Voor Leeuwerik, zie aldaar.ETYMOLOGIE In vDE 1993: "Kalander <mnl calandre, calander." MH 1932 bij deze mnl namen: "Eene soort van leeuwerik." In N of België zal deze zelden naar hier afdwalende soort niet of nauwelijks uit het veld bekend zijn geweest. Lockwood 1993 maakt melding van de namen Calaundre en Chalaundre in E bronnen uit de 14e en 15e eeuw, waarbij niet zeker is welke soort bedoeld werd (c.1340: "chalaundre and wodelarke"). Het woord komt uit oudf, waar men er ws. de Kalanderleeuwerik mee aanduidde, maar in Engeland was het een 'abstracte', heerlijk zingende Leeuwerik, alleen bekend uit de hoofse literatuur [Lockwood sub Calaundre]. Dit was dan ws. ook het geval bij mnl Calander; het mnl ww. calanderen 'zich aan luidruchtige vrolijkheid overgeven' wijst daar ook op.

Uit Van Maerlant c.1266 de volgende dichtregels: vs.875 Calendris dats die calander:

Soeter singhetcume1 enighe ander, Ende dats die sake twi si staen In gaiolen vaste ghevaen2.

Nochtan dinct si vergheten al3 Haren karker ende haer mesval, Ende singhet altoes in der ghebare, Als of haer ghevanghenesse wilde ware Ende conterfaet der voghelijn sanc Altoes met hare kelen clanc.

Bi desen voghele machmen verstaen4 Hem die met minnen es bevaen, Dat een swaer karker es ende soete.

Cume hevet hi enighe moete5 Om yet te pensen dan omme sanc, Ende om feeste ende om spel ghemanc.

Der minnen karker geeft hi prijs, Want et dinct hem een paradijs.

Gr kalandros = Kalanderleeuwerik [Coomans de Ruiter et al.; Jobling 1991]. Via volksLat kalandra, calendris is de naam in vele talen terecht gekomen en ook in de wetenschappelijke naam. vDE geeft als synoniem 'Ringleeuwerik'. Hoe Gr kalandros etymologisch verklaard moet worden, is niet bekend.
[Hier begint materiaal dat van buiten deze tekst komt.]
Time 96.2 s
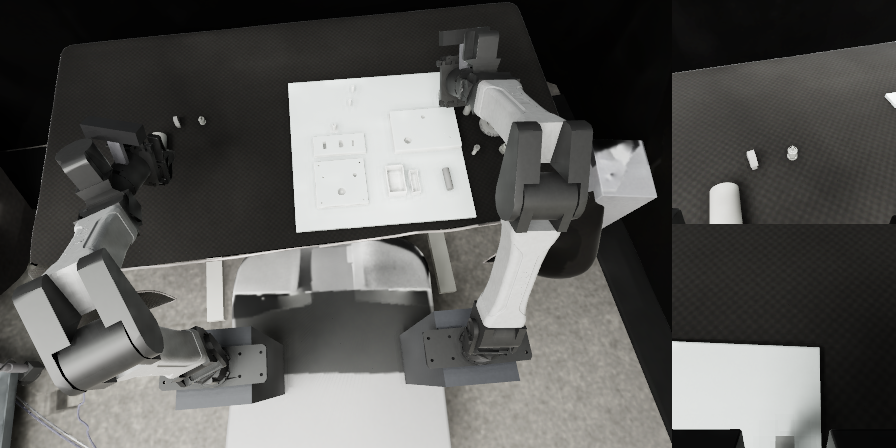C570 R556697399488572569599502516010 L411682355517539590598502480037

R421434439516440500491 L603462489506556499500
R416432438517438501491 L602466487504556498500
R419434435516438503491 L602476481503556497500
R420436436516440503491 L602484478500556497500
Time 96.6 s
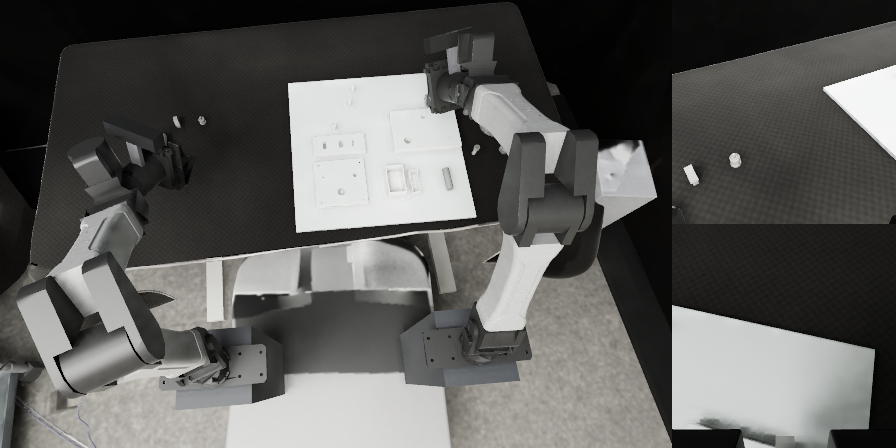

Men zou kunnen opperen: kalandros <kulindros 'cilinder', duidende op de 'ring' of (platte) cilinder om de nek van de vogel (duidend op de zwarte zijnekvlekken; de ring is dus niet compleet).

Mnl calander betekent ook: 'mangel tot glanzing van weefsel, leer en papier'. De VK (c.1616) noemt het bijbehorende ww. als volgt: "kallanderen (het lijnwaet) ... polire" (Latpolire 'polijsten, glad maken') en voegt daar de F en E equivalenten 'calendrer' en 'galaunt' aan toe. De insectennaam Klander of Kalander, Trogoderma granarium, heeft een andere etymologie, is namelijk na dissimilatie uit oudf charanton 'korenworm' ontstaan. 1 2 3 4 5

1 nauwelijks
2 En dat is waarom ze in vogelkooien gevangen worden gehouden
3 Toch lijkt zij alles te vergeten,

Haar kerker en haar treurige toestand En zingt steeds maar alsof haar gevangenis weelde is, En bootst de zang van andere vogels Altoos met haar keelklanken na.

4 Deze vogels kun je vergelijken

met iemand die bemint, wat een zware opgave is, maar ook een prettige.

5 Nauwelijks heeft hij enige tijd om aan iets anders te denken dan zang en feesten en spel. Hij zingt een loflied op de kerker van de liefde; het is hem als een paradijs.